I career around the pavement, and I want to kiss someone, hit someone, shout at someone, kill someone, stick my hand down the front of someone’s trousers and squeeze them until they squeal. I realise in some base way that this is me, this has always been me, but that I have sat on it, stifled it, trapped it in a cage, sedated it like a pet tiger, and it seems at this moment in time that the line between me killing someone and not killing someone has always been so much finer than I’d ever realised, and I want to stab someone through the heart and punch someone in the face. I want to do that. I really, really want to do that.

But also, I want to do drugs. I want some coke. And some vodka. I find my way back to the Magdala and make myself as sober as possible before I ask the barman if he knows anyone, and thankfully he gets the inference immediately and points me in the direction of a woman in the far corner of the bar who looks about fifty. She is drinking beer, alone, and I walk towards her and shegestures me towards the private area in the far left corner and says, ‘Are you OK? You look pretty wired.’ And I say, ‘Yeah, I am pretty wired.’ I tell her that I’ve drunk a bottle of wine and a bottle of champagne and that I feel like I’m losing my mind and I need something, I just need something, and she says, ‘Well, you don’t need coke, that’s for sure.’ And she gives me some ketamine and some Valium and I give her fifty dollars and she goes back to her beer and I pocket the pills and the powder and I leave.

Immediately I’m annoyed that I let her talk me out of the coke. But I don’t want to go back so I go into another bar and drink three shots of tequila in a row and send a text to Kris Doll.

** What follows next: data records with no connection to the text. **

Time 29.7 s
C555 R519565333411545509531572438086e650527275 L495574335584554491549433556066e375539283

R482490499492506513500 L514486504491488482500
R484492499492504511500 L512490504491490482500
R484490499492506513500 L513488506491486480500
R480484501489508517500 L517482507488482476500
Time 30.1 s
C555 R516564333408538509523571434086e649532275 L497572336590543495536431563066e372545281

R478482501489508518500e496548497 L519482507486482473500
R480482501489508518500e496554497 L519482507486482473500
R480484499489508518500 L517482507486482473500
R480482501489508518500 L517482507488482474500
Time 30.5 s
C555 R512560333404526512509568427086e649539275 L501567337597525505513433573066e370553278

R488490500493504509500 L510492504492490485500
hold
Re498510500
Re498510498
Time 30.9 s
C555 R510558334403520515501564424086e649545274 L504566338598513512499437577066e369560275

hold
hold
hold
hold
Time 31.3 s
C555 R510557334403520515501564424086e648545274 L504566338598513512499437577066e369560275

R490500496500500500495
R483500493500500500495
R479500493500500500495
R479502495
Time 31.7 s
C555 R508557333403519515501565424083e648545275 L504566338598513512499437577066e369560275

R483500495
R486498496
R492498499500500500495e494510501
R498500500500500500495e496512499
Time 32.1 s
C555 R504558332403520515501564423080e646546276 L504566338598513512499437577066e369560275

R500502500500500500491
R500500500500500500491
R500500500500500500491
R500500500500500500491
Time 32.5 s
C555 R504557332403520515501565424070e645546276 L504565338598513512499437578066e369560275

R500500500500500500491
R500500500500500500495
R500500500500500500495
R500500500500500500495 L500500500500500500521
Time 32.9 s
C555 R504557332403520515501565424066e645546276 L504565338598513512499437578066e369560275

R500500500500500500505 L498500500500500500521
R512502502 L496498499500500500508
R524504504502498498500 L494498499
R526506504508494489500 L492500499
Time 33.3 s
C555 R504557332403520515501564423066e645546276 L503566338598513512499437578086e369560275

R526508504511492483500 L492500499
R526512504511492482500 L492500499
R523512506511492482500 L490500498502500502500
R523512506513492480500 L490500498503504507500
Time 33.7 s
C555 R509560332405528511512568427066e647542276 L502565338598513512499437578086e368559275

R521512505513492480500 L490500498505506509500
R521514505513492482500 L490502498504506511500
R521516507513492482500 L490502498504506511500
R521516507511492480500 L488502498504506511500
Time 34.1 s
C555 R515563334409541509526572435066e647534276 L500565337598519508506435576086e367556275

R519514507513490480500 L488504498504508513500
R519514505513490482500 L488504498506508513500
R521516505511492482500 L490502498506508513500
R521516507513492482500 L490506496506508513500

I’m drunk and horny. Come and find me on your big bike.

(Although actually it says:Im dunk and horn comr adn find em On your big bike, with a bike emoji.)

I try to get into a club but the security guy won’t let me in and I tussle with him, physically, slam my hands into his chest, feel the futility of it as he pushes back with his own steroid-pumped forearms and peels me away from him like a wet leaf, and then I am free-wheeling for a while, shouting things out to strangers now who stare back at me with disgust and wry amusement. I hand the ketamine and the Valium to a pair of teenage boys. ‘Here. Have some drugs.’ They take the baggies with slack jaws, and then I am outside my apartment block and I look up and I see the light is on in Phin’s apartment and my gut is burning, my heart, my head are burning, flames of fury are licking up through me and threatening to swallow me whole and I need I need I need …

I buzz myself into the building and I storm the stairs to the first floor and I know I should wait and I should plan and I should do this properly for God’s sake do it properly but I just can’t and Ibang on the teal door with the fox-head knocker and I hear a voice saying, ‘Er, hi?’

‘Hi,’ I say, using an American accent. ‘This is Jeff. From upstairs. Could I have just a minute of your time?’

There is a pause. I shuffle from foot to foot and then I hear the chain unlatch and the door open and I put my foot right there, in the gap and I leave it there and I look up and there is Phin looking down at me and I see it, the split second that he goes from thinking I am Jeff from upstairs to knowing that I am Henry from his nightmares, but it is too late, because I am in his apartment and there is absolutely nothing he can do about it.